Asci are and bear four muriform ascospores—spores divided by multiple cross walls into a brick-like pattern—each ellipsoid and typically 30–35 × 12–14 μm. Asexual structures include numerous superficial pycnidia (tiny pale-brown dots), although conidia were not observed. In standard spot tests, the thallus is K−, C− and UV−. The hymenium reacts I+ red-brown (dextrinoid) with iodine, a chemical test used by lichenologists to characterise tissues.

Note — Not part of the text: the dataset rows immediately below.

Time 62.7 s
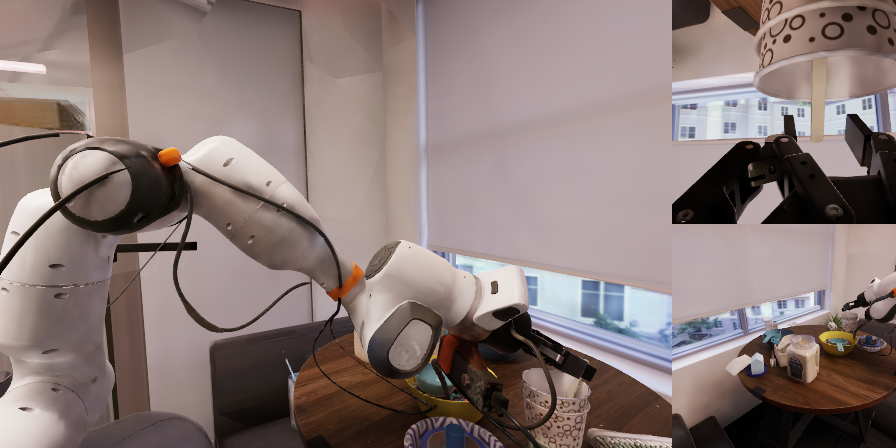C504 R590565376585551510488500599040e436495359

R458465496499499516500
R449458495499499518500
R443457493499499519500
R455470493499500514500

==Habitat and distribution==

The species was found growing on naturally shaped limestone boulders in a botanical garden, where the stones had been placed in their original orientation. The surrounding lichen community on the exposed, dry limestone was sparse, dominated by widely distributed calcicolous crusts. W. tetraspora itself formed patches up to several centimetres across on the surface (on top of the rock).

Although recorded in Europe, the species is very likely an introduction with the imported stone; its natural range is presumed to be in China and has yet to be documented in the wild. On the same boulders, Aptroot reported species such as Verrucaria nigrescens, Bagliettoa calciseda, Catillaria lenticularis, Flavoplaca dichroa, Protoblastenia rupestris, Variospora flavescens and Verrucaria foveolata; some of these may also have arrived with the rock, as suggested by the presence of large, older thalli. No other European occurrence of Willeya was known at the time of description.